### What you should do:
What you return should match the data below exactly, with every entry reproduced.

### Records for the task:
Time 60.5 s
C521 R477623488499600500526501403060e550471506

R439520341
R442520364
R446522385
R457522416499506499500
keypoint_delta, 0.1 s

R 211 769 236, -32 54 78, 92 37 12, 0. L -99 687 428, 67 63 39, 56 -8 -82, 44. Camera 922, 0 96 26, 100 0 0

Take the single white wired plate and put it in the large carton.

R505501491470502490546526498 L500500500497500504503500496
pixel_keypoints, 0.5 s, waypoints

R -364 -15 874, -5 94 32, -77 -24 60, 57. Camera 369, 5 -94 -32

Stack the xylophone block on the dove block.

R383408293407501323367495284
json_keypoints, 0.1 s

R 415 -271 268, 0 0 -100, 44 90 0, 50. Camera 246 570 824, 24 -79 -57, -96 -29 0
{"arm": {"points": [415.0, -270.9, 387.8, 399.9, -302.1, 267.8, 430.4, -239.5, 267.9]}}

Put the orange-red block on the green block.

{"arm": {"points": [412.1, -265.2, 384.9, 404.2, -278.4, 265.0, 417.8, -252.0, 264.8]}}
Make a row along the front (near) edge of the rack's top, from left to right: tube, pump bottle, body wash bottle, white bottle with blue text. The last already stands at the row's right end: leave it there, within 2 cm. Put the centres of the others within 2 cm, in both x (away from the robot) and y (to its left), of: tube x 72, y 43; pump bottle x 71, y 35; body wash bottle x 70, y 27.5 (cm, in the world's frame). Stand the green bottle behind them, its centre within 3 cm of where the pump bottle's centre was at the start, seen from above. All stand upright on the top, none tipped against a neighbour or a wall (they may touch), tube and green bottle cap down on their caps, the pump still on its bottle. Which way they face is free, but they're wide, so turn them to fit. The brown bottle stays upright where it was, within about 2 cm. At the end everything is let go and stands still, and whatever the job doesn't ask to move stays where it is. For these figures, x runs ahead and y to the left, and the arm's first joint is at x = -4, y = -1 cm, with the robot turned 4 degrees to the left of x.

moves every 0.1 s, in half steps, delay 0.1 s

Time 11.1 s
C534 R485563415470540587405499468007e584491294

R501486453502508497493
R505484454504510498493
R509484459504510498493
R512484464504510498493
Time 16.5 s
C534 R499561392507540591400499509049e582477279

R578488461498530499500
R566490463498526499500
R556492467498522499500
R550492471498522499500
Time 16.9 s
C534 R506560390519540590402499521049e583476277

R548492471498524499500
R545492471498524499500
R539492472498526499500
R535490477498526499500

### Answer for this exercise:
Time 60.5 s
C521 R477623488499600500526501403060e550471506

R439520341
R442520364
R446522385
R457522416499506499500
keypoint_delta, 0.1 s

R 211 769 236, -32 54 78, 92 37 12, 0. L -99 687 428, 67 63 39, 56 -8 -82, 44. Camera 922, 0 96 26, 100 0 0

Take the single white wired plate and put it in the large carton.

R505501491470502490546526498 L500500500497500504503500496
pixel_keypoints, 0.5 s, waypoints

R -364 -15 874, -5 94 32, -77 -24 60, 57. Camera 369, 5 -94 -32

Stack the xylophone block on the dove block.

R383408293407501323367495284
json_keypoints, 0.1 s

R 415 -271 268, 0 0 -100, 44 90 0, 50. Camera 246 570 824, 24 -79 -57, -96 -29 0
{"arm": {"points": [415.0, -270.9, 387.8, 399.9, -302.1, 267.8, 430.4, -239.5, 267.9]}}

Put the orange-red block on the green block.

{"arm": {"points": [412.1, -265.2, 384.9, 404.2, -278.4, 265.0, 417.8, -252.0, 264.8]}}
Make a row along the front (near) edge of the rack's top, from left to right: tube, pump bottle, body wash bottle, white bottle with blue text. The last already stands at the row's right end: leave it there, within 2 cm. Put the centres of the others within 2 cm, in both x (away from the robot) and y (to its left), of: tube x 72, y 43; pump bottle x 71, y 35; body wash bottle x 70, y 27.5 (cm, in the world's frame). Stand the green bottle behind them, its centre within 3 cm of where the pump bottle's centre was at the start, seen from above. All stand upright on the top, none tipped against a neighbour or a wall (they may touch), tube and green bottle cap down on their caps, the pump still on its bottle. Which way they face is free, but they're wide, so turn them to fit. The brown bottle stays upright where it was, within about 2 cm. At the end everything is let go and stands still, and whatever the job doesn't ask to move stays where it is. For these figures, x runs ahead and y to the left, and the arm's first joint is at x = -4, y = -1 cm, with the robot turned 4 degrees to the left of x.

moves every 0.1 s, in half steps, delay 0.1 s

Time 11.1 s
C534 R485563415470540587405499468007e584491294

R501486453502508497493
R505484454504510498493
R509484459504510498493
R512484464504510498493
Time 16.5 s
C534 R499561392507540591400499509049e582477279

R578488461498530499500
R566490463498526499500
R556492467498522499500
R550492471498522499500
Time 16.9 s
C534 R506560390519540590402499521049e583476277

R548492471498524499500
R545492471498524499500
R539492472498526499500
R535490477498526499500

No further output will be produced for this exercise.